Question

A sum of Rs. $10$ is lent to be returned in $11$ monthly installments of Rs. $1$ each, interest being simple. The rate of interest is:
(A) $9\dfrac{1}{{11}}\% $
(B) $10\% $
(C) $11\% $
(D) $21\dfrac{9}{{11}}\% $

Answer 1

Hint: Equate the total amount to be paid back (if paid at the end of $11$ months) and total effective amount (Rs.11 + Simple interest on Rs.1 for 10 months+ Simple interest on Rs.1 for 9 months+ Simple interest on Rs.1 for 8 months+……………….+ Simple interest on Rs.1 for 1 months) to find out the rate of rate of interest.

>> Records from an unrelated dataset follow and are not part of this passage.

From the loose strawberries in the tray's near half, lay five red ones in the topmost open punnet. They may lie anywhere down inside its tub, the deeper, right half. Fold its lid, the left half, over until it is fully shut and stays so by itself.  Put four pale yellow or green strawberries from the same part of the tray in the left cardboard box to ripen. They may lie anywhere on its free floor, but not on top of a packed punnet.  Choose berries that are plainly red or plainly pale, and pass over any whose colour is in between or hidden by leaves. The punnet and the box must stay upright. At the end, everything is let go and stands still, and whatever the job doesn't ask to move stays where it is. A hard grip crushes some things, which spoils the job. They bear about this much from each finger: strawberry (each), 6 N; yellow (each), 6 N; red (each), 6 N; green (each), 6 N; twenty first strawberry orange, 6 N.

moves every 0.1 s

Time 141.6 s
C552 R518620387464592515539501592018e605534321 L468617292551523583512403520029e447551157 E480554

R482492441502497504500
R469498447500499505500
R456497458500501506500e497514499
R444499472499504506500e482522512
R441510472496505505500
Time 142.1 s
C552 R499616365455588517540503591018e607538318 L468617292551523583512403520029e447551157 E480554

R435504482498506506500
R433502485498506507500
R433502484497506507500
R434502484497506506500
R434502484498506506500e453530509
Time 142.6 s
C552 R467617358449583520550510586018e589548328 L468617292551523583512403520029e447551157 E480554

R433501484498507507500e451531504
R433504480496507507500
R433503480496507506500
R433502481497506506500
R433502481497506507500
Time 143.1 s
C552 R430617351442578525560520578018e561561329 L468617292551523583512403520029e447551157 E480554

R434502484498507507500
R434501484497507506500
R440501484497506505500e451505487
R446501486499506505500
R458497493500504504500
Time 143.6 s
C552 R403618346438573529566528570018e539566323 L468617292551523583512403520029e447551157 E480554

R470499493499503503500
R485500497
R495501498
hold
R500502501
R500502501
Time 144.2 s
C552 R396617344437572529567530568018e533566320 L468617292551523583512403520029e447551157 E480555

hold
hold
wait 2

Complete step-by-step answer:
Given, amount borrowed= Rs. $10$
 Let the rate of interest be $R\% $ per annum.
Total amount to be paid back (if paid at the end of $11$ months)= Rs. $10$+Simple interest on Rs. $10$ for $11$ months = $10 + \dfrac{{P \times R \times T}}{{100}}$
Where\[P = Principal = Rs.10\],
\[\;R = Rate{\text{ }}of{\text{ }}Interest\]
\[T = Time = 11{\text{ }}months\]
Total amount to be paid back =$10 + \dfrac{{10 \times R \times \dfrac{{11}}{{12}}}}{{100}}$
$ \Rightarrow $ Total amount to be paid back =$10 + \dfrac{{11R}}{{120}}$
\[Total{\text{ }}effective{\text{ }}amount = \] (Rs.1+ Simple interest on Rs.1 for 10 months)+ (Rs.1+ Simple interest on Rs.1 for 9 months)+ (Rs.1+ Simple interest on Rs.1 for 8 months)+……………….+ (Rs.1+ Simple interest on Rs.1 for 1 months)+ Rs.1
\[ \Rightarrow \left( {1 + \dfrac{{1 \times R \times \dfrac{{10}}{{12}}}}{{100}}} \right) + \left( {1 + \dfrac{{1 \times R \times \dfrac{9}{{12}}}}{{100}}} \right) + \left( {1 + \dfrac{{1 \times R \times \dfrac{8}{{12}}}}{{100}}} \right) + ................. + \left( {1 + \dfrac{{1 \times R \times \dfrac{1}{{12}}}}{{100}}} \right) + 1\]
\[ \Rightarrow \left( {1 + \dfrac{{10R}}{{1200}}} \right) + \left( {1 + \dfrac{{9R}}{{1200}}} \right) + \left( {1 + \dfrac{{8R}}{{1200}}} \right) + ................. + \left( {1 + \dfrac{R}{{1200}}} \right) + 1\]
\[ \Rightarrow 11 + \dfrac{R}{{1200}}\left( {10 + 9 + 8 + ........ + 1} \right)\]
\[ \Rightarrow 11 + \dfrac{{55R}}{{1200}}\]
Now we have,
\[Total{\text{ }}effective{\text{ }}amount = \] \[Total{\text{ }}amount{\text{ }}to{\text{ }}be{\text{ }}paid{\text{ }}back{\text{ }}at{\text{ }}the{\text{ }}end{\text{ }}of\;11months\]
$ \Rightarrow 11 + \dfrac{{55R}}{{1200}} = 10 + \dfrac{{11R}}{{120}}$
$ \Rightarrow 11 + \dfrac{{11R}}{{240}} = 10 + \dfrac{{11R}}{{120}}$
$ \Rightarrow 11 - 10 = \dfrac{{11R}}{{120}} - \dfrac{{11R}}{{240}}$
$ \Rightarrow 1 = \dfrac{{22R - 11R}}{{240}}$
$ \Rightarrow \dfrac{{11R}}{{240}} = 1$
$ \Rightarrow R = \dfrac{{240}}{{11}}$
$ \Rightarrow R = 21\dfrac{9}{{11}}\% $
Hence, the rate of interest is $21\dfrac{9}{{11}}\% $.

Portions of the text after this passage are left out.